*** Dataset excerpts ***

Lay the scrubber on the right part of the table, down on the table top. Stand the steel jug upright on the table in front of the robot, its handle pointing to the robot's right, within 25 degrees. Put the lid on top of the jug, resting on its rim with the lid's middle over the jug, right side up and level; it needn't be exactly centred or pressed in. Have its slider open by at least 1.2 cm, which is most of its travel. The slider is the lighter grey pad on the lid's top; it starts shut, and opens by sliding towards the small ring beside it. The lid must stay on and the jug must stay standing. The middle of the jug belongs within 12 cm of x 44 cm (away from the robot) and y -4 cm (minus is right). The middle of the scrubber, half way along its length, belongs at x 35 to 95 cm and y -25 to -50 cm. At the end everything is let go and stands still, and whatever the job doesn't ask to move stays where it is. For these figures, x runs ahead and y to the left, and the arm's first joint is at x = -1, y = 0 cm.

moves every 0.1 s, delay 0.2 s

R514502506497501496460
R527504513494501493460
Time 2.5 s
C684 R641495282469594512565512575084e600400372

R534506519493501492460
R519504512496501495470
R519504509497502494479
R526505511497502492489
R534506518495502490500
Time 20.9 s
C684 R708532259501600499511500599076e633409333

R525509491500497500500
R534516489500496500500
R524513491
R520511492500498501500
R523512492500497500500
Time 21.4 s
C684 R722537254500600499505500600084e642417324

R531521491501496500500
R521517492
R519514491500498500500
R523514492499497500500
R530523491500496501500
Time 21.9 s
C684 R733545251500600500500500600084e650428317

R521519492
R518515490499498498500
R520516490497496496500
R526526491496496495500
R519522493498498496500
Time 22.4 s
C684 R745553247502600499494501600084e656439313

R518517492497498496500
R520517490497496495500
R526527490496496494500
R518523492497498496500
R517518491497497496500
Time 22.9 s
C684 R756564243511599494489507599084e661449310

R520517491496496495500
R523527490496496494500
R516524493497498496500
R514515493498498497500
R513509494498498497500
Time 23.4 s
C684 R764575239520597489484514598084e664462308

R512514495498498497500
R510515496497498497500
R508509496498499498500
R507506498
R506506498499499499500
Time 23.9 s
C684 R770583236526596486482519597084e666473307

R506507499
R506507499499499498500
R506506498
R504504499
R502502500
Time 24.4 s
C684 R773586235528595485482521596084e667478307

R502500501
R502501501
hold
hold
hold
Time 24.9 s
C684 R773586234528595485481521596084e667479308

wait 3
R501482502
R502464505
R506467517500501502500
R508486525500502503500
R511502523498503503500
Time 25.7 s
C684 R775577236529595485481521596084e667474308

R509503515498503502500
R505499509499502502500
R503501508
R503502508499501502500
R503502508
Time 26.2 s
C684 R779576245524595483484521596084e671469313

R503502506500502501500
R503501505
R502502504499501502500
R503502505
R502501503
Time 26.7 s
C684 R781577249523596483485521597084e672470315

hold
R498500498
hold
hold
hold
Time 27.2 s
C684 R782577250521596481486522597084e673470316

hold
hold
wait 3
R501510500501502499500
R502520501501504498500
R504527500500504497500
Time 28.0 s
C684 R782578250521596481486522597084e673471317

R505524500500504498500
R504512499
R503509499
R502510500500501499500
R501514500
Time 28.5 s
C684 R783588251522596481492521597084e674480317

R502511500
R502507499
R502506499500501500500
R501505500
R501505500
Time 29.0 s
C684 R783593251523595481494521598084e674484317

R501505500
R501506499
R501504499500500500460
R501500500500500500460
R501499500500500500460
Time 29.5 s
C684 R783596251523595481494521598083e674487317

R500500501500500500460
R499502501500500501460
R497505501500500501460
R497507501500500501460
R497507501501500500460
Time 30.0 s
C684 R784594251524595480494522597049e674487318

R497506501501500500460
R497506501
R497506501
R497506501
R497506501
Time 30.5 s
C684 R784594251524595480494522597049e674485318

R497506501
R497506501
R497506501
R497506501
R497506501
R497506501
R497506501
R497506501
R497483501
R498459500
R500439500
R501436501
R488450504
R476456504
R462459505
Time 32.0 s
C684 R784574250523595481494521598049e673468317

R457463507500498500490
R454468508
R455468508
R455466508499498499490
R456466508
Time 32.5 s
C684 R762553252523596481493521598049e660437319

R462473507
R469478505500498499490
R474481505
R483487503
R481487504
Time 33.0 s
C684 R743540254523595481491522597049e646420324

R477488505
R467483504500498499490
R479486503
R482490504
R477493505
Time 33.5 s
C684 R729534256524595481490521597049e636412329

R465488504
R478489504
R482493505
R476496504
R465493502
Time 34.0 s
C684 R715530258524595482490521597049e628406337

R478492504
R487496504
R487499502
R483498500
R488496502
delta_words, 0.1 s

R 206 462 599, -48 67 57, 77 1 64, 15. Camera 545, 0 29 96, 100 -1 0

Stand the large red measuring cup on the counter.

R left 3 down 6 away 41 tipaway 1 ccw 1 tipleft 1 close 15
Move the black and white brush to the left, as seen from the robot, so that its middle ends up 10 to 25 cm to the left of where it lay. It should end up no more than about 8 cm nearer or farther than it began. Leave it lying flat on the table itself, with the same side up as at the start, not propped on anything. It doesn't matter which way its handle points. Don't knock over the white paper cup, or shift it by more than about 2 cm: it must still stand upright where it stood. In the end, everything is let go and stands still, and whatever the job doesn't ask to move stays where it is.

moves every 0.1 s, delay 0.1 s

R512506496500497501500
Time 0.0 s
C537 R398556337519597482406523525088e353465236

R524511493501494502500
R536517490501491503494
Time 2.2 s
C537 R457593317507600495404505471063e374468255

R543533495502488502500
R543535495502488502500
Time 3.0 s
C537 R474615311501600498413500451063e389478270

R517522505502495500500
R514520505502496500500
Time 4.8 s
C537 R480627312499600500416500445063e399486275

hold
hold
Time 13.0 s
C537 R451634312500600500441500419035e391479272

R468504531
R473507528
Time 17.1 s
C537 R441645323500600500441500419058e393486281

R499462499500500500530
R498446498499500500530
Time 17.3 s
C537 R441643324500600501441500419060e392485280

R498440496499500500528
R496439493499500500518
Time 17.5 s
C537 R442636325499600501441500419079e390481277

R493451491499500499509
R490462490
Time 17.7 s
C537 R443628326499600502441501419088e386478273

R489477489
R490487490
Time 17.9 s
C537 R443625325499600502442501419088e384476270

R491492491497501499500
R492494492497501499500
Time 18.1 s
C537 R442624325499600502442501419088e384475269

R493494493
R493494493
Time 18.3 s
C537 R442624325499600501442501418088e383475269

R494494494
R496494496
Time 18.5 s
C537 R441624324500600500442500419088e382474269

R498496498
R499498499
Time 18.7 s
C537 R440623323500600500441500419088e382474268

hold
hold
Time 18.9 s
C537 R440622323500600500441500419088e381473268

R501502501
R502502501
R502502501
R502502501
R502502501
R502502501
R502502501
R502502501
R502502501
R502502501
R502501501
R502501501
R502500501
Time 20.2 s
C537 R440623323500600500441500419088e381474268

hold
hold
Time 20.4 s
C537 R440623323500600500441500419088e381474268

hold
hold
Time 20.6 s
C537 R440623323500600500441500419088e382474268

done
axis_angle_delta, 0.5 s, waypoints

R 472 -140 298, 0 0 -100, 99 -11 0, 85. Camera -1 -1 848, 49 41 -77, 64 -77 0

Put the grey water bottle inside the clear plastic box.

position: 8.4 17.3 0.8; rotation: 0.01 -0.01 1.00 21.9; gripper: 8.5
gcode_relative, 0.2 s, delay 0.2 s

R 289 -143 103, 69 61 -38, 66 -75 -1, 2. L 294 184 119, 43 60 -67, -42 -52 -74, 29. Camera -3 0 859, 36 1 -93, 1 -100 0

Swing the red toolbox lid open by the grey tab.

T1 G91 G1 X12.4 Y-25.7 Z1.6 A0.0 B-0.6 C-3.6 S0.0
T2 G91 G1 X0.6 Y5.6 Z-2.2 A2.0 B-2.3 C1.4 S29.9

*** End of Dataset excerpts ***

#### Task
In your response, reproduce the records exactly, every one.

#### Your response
Lay the scrubber on the right part of the table, down on the table top. Stand the steel jug upright on the table in front of the robot, its handle pointing to the robot's right, within 25 degrees. Put the lid on top of the jug, resting on its rim with the lid's middle over the jug, right side up and level; it needn't be exactly centred or pressed in. Have its slider open by at least 1.2 cm, which is most of its travel. The slider is the lighter grey pad on the lid's top; it starts shut, and opens by sliding towards the small ring beside it. The lid must stay on and the jug must stay standing. The middle of the jug belongs within 12 cm of x 44 cm (away from the robot) and y -4 cm (minus is right). The middle of the scrubber, half way along its length, belongs at x 35 to 95 cm and y -25 to -50 cm. At the end everything is let go and stands still, and whatever the job doesn't ask to move stays where it is. For these figures, x runs ahead and y to the left, and the arm's first joint is at x = -1, y = 0 cm.

moves every 0.1 s, delay 0.2 s

R514502506497501496460
R527504513494501493460
Time 2.5 s
C684 R641495282469594512565512575084e600400372

R534506519493501492460
R519504512496501495470
R519504509497502494479
R526505511497502492489
R534506518495502490500
Time 20.9 s
C684 R708532259501600499511500599076e633409333

R525509491500497500500
R534516489500496500500
R524513491
R520511492500498501500
R523512492500497500500
Time 21.4 s
C684 R722537254500600499505500600084e642417324

R531521491501496500500
R521517492
R519514491500498500500
R523514492499497500500
R530523491500496501500
Time 21.9 s
C684 R733545251500600500500500600084e650428317

R521519492
R518515490499498498500
R520516490497496496500
R526526491496496495500
R519522493498498496500
Time 22.4 s
C684 R745553247502600499494501600084e656439313

R518517492497498496500
R520517490497496495500
R526527490496496494500
R518523492497498496500
R517518491497497496500
Time 22.9 s
C684 R756564243511599494489507599084e661449310

R520517491496496495500
R523527490496496494500
R516524493497498496500
R514515493498498497500
R513509494498498497500
Time 23.4 s
C684 R764575239520597489484514598084e664462308

R512514495498498497500
R510515496497498497500
R508509496498499498500
R507506498
R506506498499499499500
Time 23.9 s
C684 R770583236526596486482519597084e666473307

R506507499
R506507499499499498500
R506506498
R504504499
R502502500
Time 24.4 s
C684 R773586235528595485482521596084e667478307

R502500501
R502501501
hold
hold
hold
Time 24.9 s
C684 R773586234528595485481521596084e667479308

wait 3
R501482502
R502464505
R506467517500501502500
R508486525500502503500
R511502523498503503500
Time 25.7 s
C684 R775577236529595485481521596084e667474308

R509503515498503502500
R505499509499502502500
R503501508
R503502508499501502500
R503502508
Time 26.2 s
C684 R779576245524595483484521596084e671469313

R503502506500502501500
R503501505
R502502504499501502500
R503502505
R502501503
Time 26.7 s
C684 R781577249523596483485521597084e672470315

hold
R498500498
hold
hold
hold
Time 27.2 s
C684 R782577250521596481486522597084e673470316

hold
hold
wait 3
R501510500501502499500
R502520501501504498500
R504527500500504497500
Time 28.0 s
C684 R782578250521596481486522597084e673471317

R505524500500504498500
R504512499
R503509499
R502510500500501499500
R501514500
Time 28.5 s
C684 R783588251522596481492521597084e674480317

R502511500
R502507499
R502506499500501500500
R501505500
R501505500
Time 29.0 s
C684 R783593251523595481494521598084e674484317

R501505500
R501506499
R501504499500500500460
R501500500500500500460
R501499500500500500460
Time 29.5 s
C684 R783596251523595481494521598083e674487317

R500500501500500500460
R499502501500500501460
R497505501500500501460
R497507501500500501460
R497507501501500500460
Time 30.0 s
C684 R784594251524595480494522597049e674487318

R497506501501500500460
R497506501
R497506501
R497506501
R497506501
Time 30.5 s
C684 R784594251524595480494522597049e674485318

R497506501
R497506501
R497506501
R497506501
R497506501
R497506501
R497506501
R497506501
R497483501
R498459500
R500439500
R501436501
R488450504
R476456504
R462459505
Time 32.0 s
C684 R784574250523595481494521598049e673468317

R457463507500498500490
R454468508
R455468508
R455466508499498499490
R456466508
Time 32.5 s
C684 R762553252523596481493521598049e660437319

R462473507
R469478505500498499490
R474481505
R483487503
R481487504
Time 33.0 s
C684 R743540254523595481491522597049e646420324

R477488505
R467483504500498499490
R479486503
R482490504
R477493505
Time 33.5 s
C684 R729534256524595481490521597049e636412329

R465488504
R478489504
R482493505
R476496504
R465493502
Time 34.0 s
C684 R715530258524595482490521597049e628406337

R478492504
R487496504
R487499502
R483498500
R488496502
delta_words, 0.1 s

R 206 462 599, -48 67 57, 77 1 64, 15. Camera 545, 0 29 96, 100 -1 0

Stand the large red measuring cup on the counter.

R left 3 down 6 away 41 tipaway 1 ccw 1 tipleft 1 close 15
Move the black and white brush to the left, as seen from the robot, so that its middle ends up 10 to 25 cm to the left of where it lay. It should end up no more than about 8 cm nearer or farther than it began. Leave it lying flat on the table itself, with the same side up as at the start, not propped on anything. It doesn't matter which way its handle points. Don't knock over the white paper cup, or shift it by more than about 2 cm: it must still stand upright where it stood. In the end, everything is let go and stands still, and whatever the job doesn't ask to move stays where it is.

moves every 0.1 s, delay 0.1 s

R512506496500497501500
Time 0.0 s
C537 R398556337519597482406523525088e353465236

R524511493501494502500
R536517490501491503494
Time 2.2 s
C537 R457593317507600495404505471063e374468255

R543533495502488502500
R543535495502488502500
Time 3.0 s
C537 R474615311501600498413500451063e389478270

R517522505502495500500
R514520505502496500500
Time 4.8 s
C537 R480627312499600500416500445063e399486275

hold
hold
Time 13.0 s
C537 R451634312500600500441500419035e391479272

R468504531
R473507528
Time 17.1 s
C537 R441645323500600500441500419058e393486281

R499462499500500500530
R498446498499500500530
Time 17.3 s
C537 R441643324500600501441500419060e392485280

R498440496499500500528
R496439493499500500518
Time 17.5 s
C537 R442636325499600501441500419079e390481277

R493451491499500499509
R490462490
Time 17.7 s
C537 R443628326499600502441501419088e386478273

R489477489
R490487490
Time 17.9 s
C537 R443625325499600502442501419088e384476270

R491492491497501499500
R492494492497501499500
Time 18.1 s
C537 R442624325499600502442501419088e384475269

R493494493
R493494493
Time 18.3 s
C537 R442624325499600501442501418088e383475269

R494494494
R496494496
Time 18.5 s
C537 R441624324500600500442500419088e382474269

R498496498
R499498499
Time 18.7 s
C537 R440623323500600500441500419088e382474268

hold
hold
Time 18.9 s
C537 R440622323500600500441500419088e381473268

R501502501
R502502501
R502502501
R502502501
R502502501
R502502501
R502502501
R502502501
R502502501
R502502501
R502501501
R502501501
R502500501
Time 20.2 s
C537 R440623323500600500441500419088e381474268

hold
hold
Time 20.4 s
C537 R440623323500600500441500419088e381474268

hold
hold
Time 20.6 s
C537 R440623323500600500441500419088e382474268

done
axis_angle_delta, 0.5 s, waypoints

R 472 -140 298, 0 0 -100, 99 -11 0, 85. Camera -1 -1 848, 49 41 -77, 64 -77 0

Put the grey water bottle inside the clear plastic box.

position: 8.4 17.3 0.8; rotation: 0.01 -0.01 1.00 21.9; gripper: 8.5
gcode_relative, 0.2 s, delay 0.2 s

R 289 -143 103, 69 61 -38, 66 -75 -1, 2. L 294 184 119, 43 60 -67, -42 -52 -74, 29. Camera -3 0 859, 36 1 -93, 1 -100 0

Swing the red toolbox lid open by the grey tab.

T1 G91 G1 X12.4 Y-25.7 Z1.6 A0.0 B-0.6 C-3.6 S0.0
T2 G91 G1 X0.6 Y5.6 Z-2.2 A2.0 B-2.3 C1.4 S29.9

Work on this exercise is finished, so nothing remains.